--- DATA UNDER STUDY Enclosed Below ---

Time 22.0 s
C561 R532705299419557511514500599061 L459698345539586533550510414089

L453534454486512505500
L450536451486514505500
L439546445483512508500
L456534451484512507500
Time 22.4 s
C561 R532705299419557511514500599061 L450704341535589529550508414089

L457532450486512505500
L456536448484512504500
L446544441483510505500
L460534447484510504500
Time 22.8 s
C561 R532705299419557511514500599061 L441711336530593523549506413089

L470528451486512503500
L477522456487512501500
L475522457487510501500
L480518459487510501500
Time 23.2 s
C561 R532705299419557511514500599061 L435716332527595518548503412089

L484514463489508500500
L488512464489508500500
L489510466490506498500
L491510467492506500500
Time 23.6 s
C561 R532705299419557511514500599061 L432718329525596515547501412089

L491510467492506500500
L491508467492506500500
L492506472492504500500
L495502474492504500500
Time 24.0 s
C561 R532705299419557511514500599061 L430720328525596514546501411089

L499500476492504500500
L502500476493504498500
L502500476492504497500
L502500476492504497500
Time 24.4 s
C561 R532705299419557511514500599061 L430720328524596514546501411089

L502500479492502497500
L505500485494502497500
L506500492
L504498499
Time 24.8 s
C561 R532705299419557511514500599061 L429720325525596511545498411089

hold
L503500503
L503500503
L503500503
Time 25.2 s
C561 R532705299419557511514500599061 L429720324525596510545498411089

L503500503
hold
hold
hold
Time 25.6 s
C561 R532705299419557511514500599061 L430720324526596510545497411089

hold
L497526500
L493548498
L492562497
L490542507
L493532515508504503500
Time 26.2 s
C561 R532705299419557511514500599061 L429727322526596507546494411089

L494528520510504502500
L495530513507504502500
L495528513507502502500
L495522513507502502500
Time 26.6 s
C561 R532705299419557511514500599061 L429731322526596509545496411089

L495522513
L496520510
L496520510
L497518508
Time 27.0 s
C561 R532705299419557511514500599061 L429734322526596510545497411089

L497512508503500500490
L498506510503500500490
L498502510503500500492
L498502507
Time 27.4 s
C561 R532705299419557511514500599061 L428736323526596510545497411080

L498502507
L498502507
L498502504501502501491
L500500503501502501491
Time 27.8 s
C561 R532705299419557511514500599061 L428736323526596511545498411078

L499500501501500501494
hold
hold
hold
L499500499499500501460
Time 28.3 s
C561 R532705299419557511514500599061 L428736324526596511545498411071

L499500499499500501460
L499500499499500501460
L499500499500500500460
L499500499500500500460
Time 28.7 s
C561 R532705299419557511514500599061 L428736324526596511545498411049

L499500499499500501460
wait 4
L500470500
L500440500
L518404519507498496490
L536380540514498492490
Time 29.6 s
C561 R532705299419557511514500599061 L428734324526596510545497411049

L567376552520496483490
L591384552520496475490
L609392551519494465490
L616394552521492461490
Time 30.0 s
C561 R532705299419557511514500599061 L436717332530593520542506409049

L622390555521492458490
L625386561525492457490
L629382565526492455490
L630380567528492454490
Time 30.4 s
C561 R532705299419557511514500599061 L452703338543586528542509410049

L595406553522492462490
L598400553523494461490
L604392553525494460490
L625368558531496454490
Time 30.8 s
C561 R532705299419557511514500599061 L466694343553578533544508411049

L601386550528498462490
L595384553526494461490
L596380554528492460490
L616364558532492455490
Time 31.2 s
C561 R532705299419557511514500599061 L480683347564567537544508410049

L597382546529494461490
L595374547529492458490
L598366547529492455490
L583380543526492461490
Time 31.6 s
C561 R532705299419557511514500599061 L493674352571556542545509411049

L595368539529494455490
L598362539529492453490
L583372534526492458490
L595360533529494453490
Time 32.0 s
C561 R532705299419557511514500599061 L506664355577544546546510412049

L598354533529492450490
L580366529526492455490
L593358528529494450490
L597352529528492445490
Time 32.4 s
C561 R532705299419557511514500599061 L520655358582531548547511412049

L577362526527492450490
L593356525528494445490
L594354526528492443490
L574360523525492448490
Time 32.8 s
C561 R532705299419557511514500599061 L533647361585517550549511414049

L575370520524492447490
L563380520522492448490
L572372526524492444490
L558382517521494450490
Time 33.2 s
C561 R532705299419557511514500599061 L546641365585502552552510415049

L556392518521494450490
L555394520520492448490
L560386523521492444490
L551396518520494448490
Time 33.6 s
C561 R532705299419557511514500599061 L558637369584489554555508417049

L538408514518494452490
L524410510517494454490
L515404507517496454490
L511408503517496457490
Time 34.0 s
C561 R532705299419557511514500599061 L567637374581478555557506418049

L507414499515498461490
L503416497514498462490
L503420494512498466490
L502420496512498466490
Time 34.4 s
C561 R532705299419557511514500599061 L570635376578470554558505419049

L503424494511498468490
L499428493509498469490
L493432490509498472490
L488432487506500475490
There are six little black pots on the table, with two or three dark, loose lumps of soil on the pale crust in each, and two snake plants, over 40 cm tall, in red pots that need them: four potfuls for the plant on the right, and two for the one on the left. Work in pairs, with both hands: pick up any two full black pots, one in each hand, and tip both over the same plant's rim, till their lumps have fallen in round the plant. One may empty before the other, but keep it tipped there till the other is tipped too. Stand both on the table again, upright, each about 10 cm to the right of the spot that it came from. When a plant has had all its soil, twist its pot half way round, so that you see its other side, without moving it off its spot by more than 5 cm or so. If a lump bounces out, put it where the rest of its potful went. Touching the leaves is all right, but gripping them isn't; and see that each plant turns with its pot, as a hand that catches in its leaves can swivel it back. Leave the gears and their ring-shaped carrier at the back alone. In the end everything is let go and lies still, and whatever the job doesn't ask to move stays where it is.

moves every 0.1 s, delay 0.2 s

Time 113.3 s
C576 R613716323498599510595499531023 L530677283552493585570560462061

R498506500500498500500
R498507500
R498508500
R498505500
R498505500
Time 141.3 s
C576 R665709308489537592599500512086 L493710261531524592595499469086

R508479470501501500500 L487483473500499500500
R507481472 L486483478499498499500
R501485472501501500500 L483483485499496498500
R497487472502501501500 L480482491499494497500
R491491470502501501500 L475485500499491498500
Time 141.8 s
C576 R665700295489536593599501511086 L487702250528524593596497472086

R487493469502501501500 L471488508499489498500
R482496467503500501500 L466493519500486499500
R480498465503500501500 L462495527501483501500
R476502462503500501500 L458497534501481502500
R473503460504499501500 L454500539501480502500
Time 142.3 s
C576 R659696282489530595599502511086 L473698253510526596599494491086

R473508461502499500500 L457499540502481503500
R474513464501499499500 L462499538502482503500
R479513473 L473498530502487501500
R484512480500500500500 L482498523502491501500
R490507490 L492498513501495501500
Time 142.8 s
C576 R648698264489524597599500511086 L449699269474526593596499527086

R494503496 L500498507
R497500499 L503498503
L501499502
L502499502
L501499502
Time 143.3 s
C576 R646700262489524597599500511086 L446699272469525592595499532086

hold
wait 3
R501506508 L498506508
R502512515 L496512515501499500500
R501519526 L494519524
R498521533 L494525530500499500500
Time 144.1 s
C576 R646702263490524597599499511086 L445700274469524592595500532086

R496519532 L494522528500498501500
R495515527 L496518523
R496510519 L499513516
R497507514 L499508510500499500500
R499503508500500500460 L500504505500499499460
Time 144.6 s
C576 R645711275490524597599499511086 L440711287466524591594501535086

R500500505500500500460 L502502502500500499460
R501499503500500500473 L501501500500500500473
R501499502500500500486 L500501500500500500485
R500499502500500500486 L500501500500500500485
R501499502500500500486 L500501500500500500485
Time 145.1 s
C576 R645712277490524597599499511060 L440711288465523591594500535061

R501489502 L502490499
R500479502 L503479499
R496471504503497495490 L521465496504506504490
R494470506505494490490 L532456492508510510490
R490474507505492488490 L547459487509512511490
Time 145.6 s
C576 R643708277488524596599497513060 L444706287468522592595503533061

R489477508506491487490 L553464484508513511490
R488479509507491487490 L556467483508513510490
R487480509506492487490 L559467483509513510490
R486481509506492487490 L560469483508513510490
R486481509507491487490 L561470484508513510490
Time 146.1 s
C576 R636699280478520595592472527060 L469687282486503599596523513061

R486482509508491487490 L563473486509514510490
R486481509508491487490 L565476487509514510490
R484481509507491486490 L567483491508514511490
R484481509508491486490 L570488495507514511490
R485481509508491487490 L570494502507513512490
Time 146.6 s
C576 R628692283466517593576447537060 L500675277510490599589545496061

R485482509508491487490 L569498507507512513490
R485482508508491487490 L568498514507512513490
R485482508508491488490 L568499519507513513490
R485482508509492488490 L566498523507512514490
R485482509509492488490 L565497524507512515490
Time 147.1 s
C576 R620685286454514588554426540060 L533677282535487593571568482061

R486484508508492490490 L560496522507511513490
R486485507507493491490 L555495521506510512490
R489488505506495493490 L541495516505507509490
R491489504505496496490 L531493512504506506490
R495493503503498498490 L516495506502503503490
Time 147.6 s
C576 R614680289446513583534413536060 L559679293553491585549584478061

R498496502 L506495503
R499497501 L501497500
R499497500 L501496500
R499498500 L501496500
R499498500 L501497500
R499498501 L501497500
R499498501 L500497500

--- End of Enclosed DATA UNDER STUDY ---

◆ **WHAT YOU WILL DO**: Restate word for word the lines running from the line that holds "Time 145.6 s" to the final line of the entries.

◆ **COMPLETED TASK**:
Time 145.6 s
C576 R643708277488524596599497513060 L444706287468522592595503533061

R489477508506491487490 L553464484508513511490
R488479509507491487490 L556467483508513510490
R487480509506492487490 L559467483509513510490
R486481509506492487490 L560469483508513510490
R486481509507491487490 L561470484508513510490
Time 146.1 s
C576 R636699280478520595592472527060 L469687282486503599596523513061

R486482509508491487490 L563473486509514510490
R486481509508491487490 L565476487509514510490
R484481509507491486490 L567483491508514511490
R484481509508491486490 L570488495507514511490
R485481509508491487490 L570494502507513512490
Time 146.6 s
C576 R628692283466517593576447537060 L500675277510490599589545496061

R485482509508491487490 L569498507507512513490
R485482508508491487490 L568498514507512513490
R485482508508491488490 L568499519507513513490
R485482508509492488490 L566498523507512514490
R485482509509492488490 L565497524507512515490
Time 147.1 s
C576 R620685286454514588554426540060 L533677282535487593571568482061

R486484508508492490490 L560496522507511513490
R486485507507493491490 L555495521506510512490
R489488505506495493490 L541495516505507509490
R491489504505496496490 L531493512504506506490
R495493503503498498490 L516495506502503503490
Time 147.6 s
C576 R614680289446513583534413536060 L559679293553491585549584478061

R498496502 L506495503
R499497501 L501497500
R499497500 L501496500
R499498500 L501496500
R499498500 L501497500
R499498501 L501497500
R499498501 L500497500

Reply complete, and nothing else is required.